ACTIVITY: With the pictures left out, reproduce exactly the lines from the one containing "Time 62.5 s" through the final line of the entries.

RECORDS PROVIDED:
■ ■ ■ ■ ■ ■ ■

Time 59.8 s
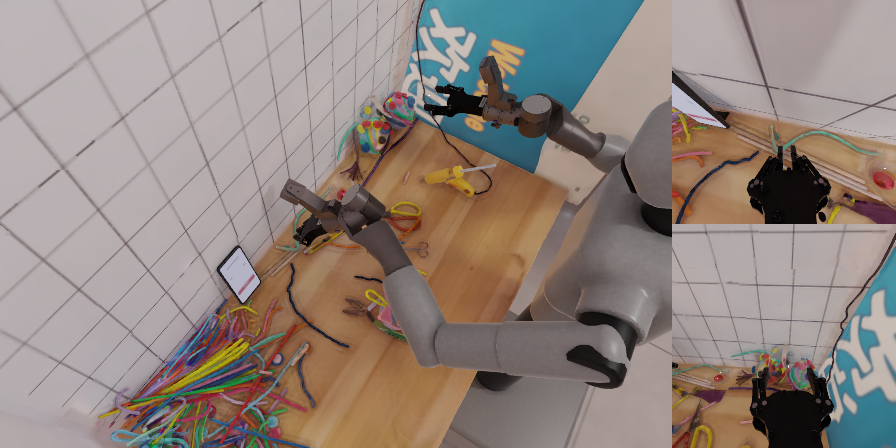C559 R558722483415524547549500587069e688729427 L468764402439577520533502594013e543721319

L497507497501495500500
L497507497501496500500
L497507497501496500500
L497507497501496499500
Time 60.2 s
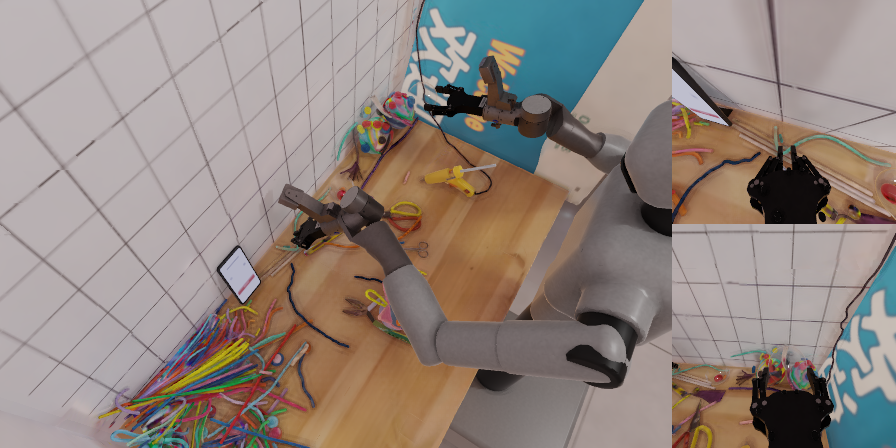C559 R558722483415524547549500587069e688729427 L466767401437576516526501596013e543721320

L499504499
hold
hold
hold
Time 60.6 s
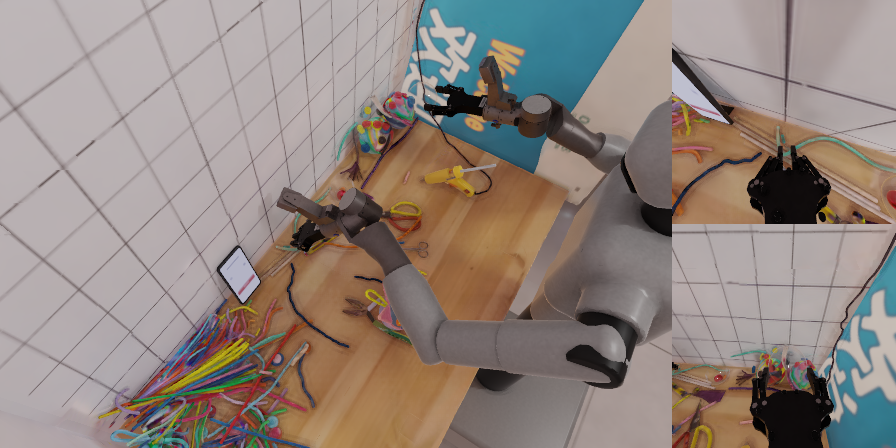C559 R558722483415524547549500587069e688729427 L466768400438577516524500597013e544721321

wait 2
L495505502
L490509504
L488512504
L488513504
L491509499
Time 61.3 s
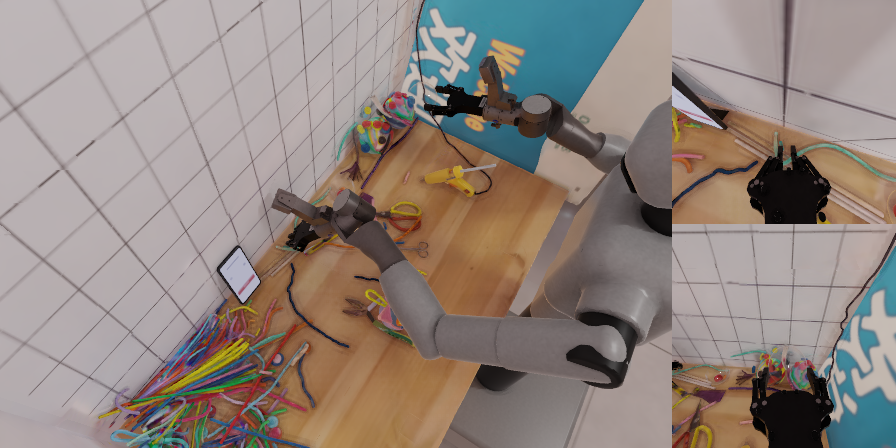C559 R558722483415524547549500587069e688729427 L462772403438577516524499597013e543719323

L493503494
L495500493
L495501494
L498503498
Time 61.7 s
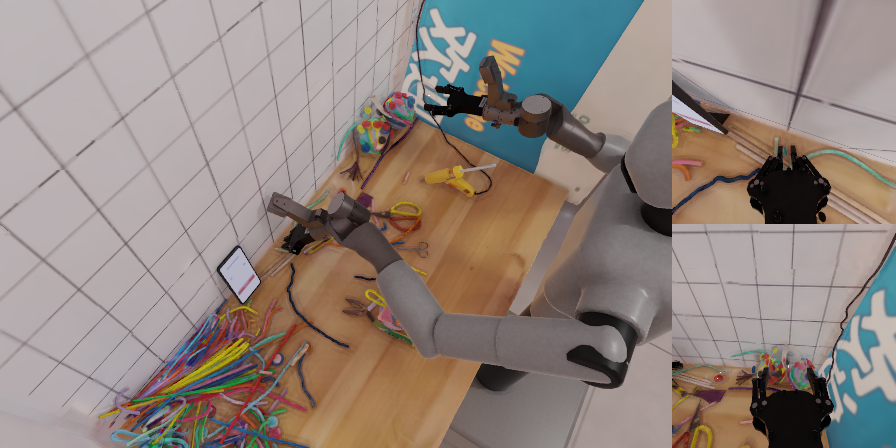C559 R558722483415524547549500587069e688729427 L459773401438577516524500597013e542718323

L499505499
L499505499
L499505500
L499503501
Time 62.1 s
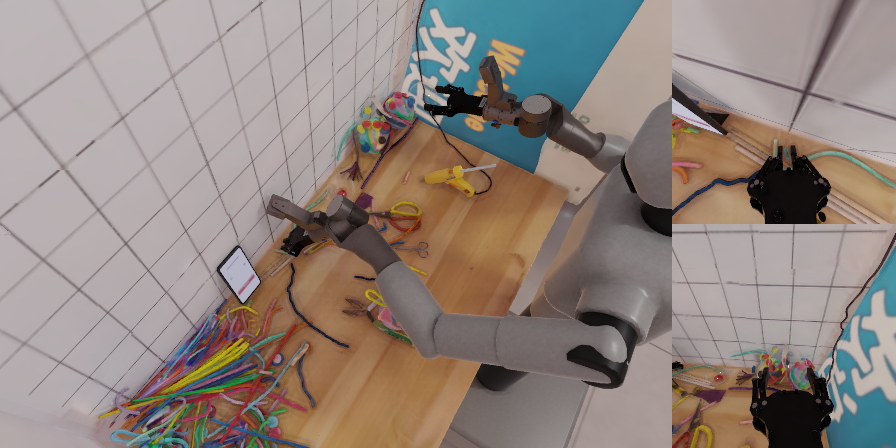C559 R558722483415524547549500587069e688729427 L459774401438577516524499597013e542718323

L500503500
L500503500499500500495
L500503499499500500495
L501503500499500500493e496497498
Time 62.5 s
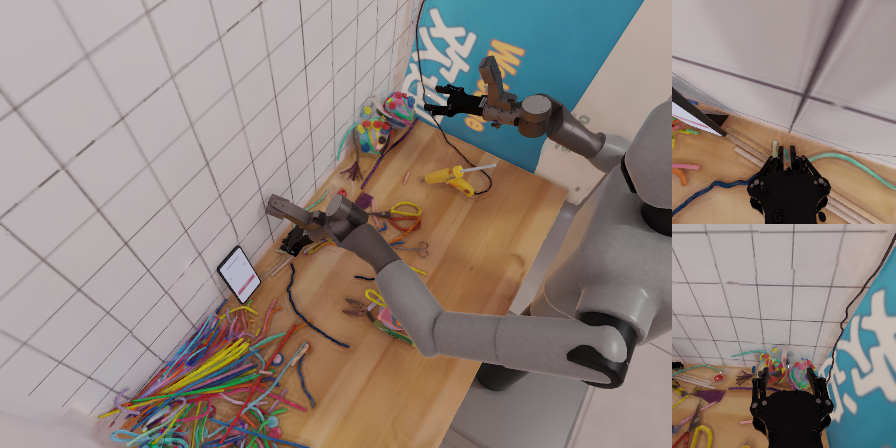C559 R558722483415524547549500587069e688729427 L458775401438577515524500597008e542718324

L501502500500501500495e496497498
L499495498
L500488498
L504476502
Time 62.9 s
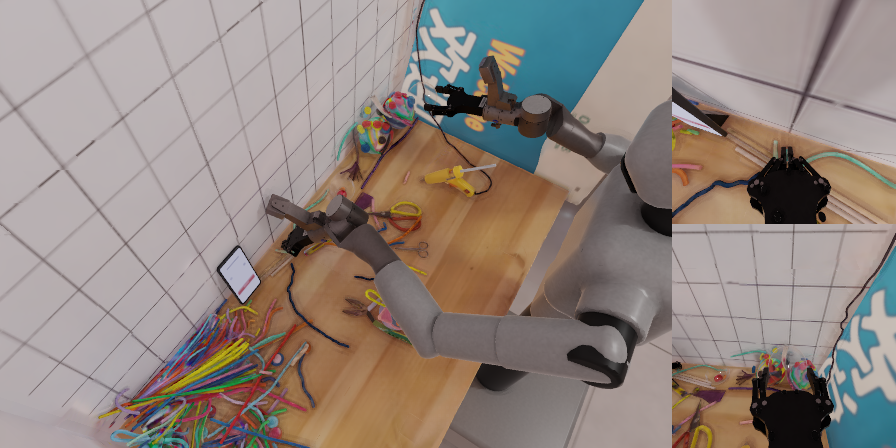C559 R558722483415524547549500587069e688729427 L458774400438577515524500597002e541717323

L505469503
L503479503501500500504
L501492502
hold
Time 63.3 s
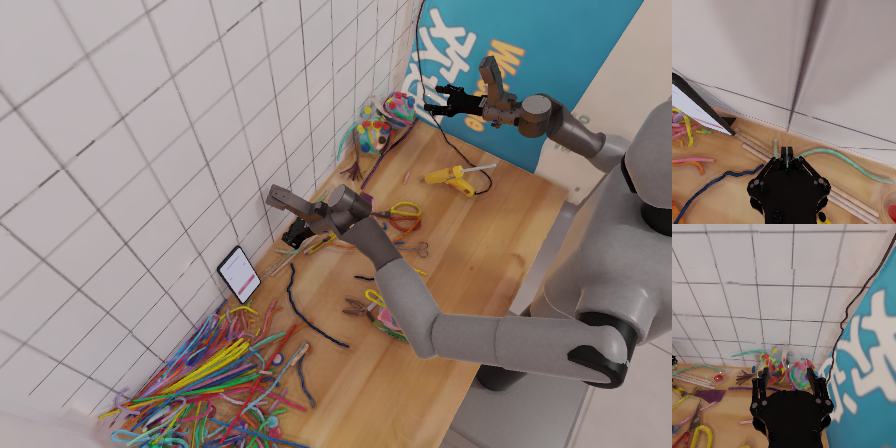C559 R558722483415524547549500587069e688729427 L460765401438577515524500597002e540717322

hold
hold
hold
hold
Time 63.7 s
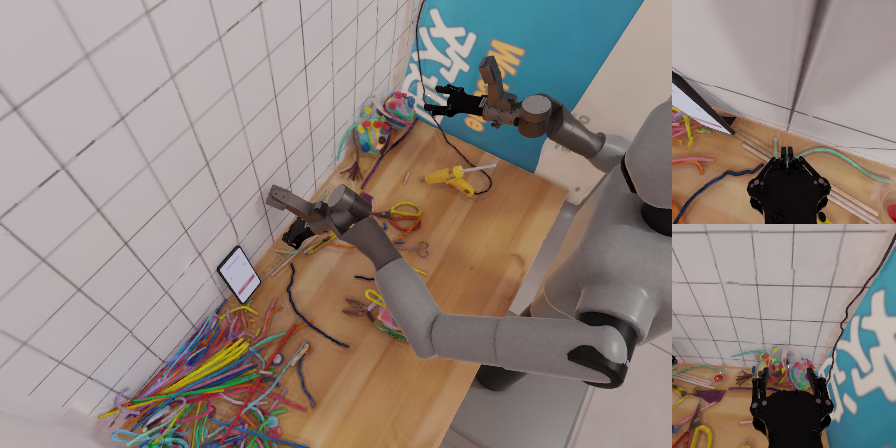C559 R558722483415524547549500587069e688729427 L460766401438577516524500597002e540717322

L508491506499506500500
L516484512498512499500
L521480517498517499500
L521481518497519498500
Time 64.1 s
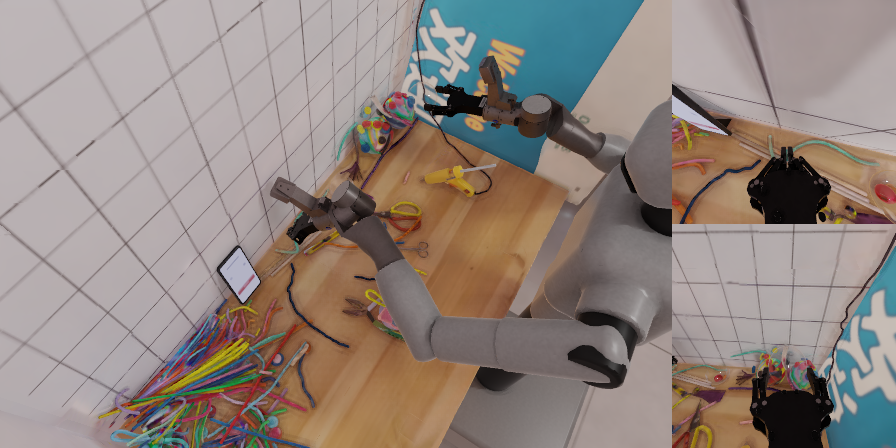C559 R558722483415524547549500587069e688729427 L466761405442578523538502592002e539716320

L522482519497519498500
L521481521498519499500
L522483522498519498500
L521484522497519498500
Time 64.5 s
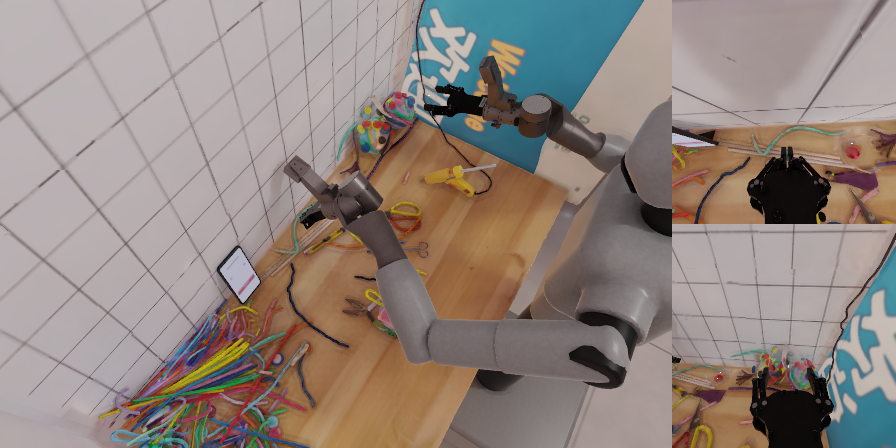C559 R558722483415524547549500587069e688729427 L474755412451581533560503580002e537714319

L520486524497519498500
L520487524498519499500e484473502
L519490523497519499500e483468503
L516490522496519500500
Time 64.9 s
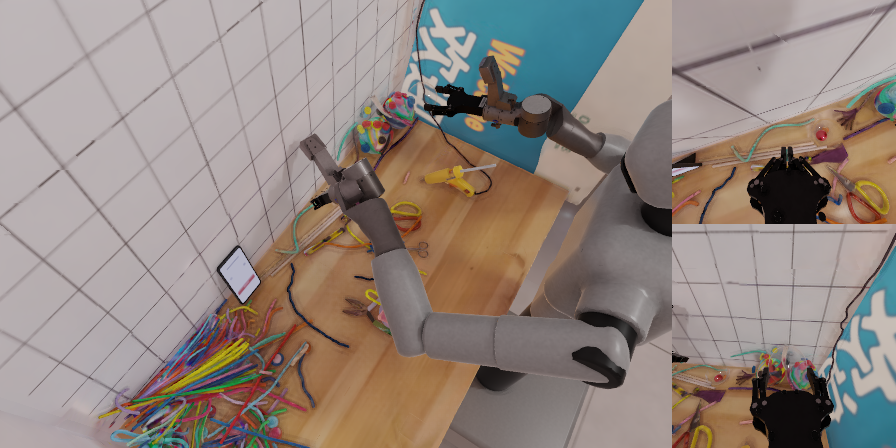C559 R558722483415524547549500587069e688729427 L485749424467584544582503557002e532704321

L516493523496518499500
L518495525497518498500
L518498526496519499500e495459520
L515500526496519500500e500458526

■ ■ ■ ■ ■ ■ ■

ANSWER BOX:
Time 62.5 s
C559 R558722483415524547549500587069e688729427 L458775401438577515524500597008e542718324

L501502500500501500495e496497498
L499495498
L500488498
L504476502
Time 62.9 s
C559 R558722483415524547549500587069e688729427 L458774400438577515524500597002e541717323

L505469503
L503479503501500500504
L501492502
hold
Time 63.3 s
C559 R558722483415524547549500587069e688729427 L460765401438577515524500597002e540717322

hold
hold
hold
hold
Time 63.7 s
C559 R558722483415524547549500587069e688729427 L460766401438577516524500597002e540717322

L508491506499506500500
L516484512498512499500
L521480517498517499500
L521481518497519498500
Time 64.1 s
C559 R558722483415524547549500587069e688729427 L466761405442578523538502592002e539716320

L522482519497519498500
L521481521498519499500
L522483522498519498500
L521484522497519498500
Time 64.5 s
C559 R558722483415524547549500587069e688729427 L474755412451581533560503580002e537714319

L520486524497519498500
L520487524498519499500e484473502
L519490523497519499500e483468503
L516490522496519500500
Time 64.9 s
C559 R558722483415524547549500587069e688729427 L485749424467584544582503557002e532704321

L516493523496518499500
L518495525497518498500
L518498526496519499500e495459520
L515500526496519500500e500458526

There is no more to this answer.